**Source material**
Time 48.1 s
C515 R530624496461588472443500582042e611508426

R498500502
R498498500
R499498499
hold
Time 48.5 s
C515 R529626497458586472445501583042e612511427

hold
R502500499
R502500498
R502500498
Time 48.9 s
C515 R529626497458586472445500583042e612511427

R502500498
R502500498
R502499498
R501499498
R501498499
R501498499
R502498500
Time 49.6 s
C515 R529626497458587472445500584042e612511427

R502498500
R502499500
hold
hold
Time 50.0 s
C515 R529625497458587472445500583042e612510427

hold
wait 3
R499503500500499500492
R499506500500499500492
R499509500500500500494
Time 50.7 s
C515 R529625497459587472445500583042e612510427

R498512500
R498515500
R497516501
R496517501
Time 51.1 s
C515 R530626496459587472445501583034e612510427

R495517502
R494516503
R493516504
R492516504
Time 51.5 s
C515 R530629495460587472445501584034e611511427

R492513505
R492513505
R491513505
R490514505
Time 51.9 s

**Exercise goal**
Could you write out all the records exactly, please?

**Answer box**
Time 48.1 s
C515 R530624496461588472443500582042e611508426

R498500502
R498498500
R499498499
hold
Time 48.5 s
C515 R529626497458586472445501583042e612511427

hold
R502500499
R502500498
R502500498
Time 48.9 s
C515 R529626497458586472445500583042e612511427

R502500498
R502500498
R502499498
R501499498
R501498499
R501498499
R502498500
Time 49.6 s
C515 R529626497458587472445500584042e612511427

R502498500
R502499500
hold
hold
Time 50.0 s
C515 R529625497458587472445500583042e612510427

hold
wait 3
R499503500500499500492
R499506500500499500492
R499509500500500500494
Time 50.7 s
C515 R529625497459587472445500583042e612510427

R498512500
R498515500
R497516501
R496517501
Time 51.1 s
C515 R530626496459587472445501583034e612510427

R495517502
R494516503
R493516504
R492516504
Time 51.5 s
C515 R530629495460587472445501584034e611511427

R492513505
R492513505
R491513505
R490514505
Time 51.9 s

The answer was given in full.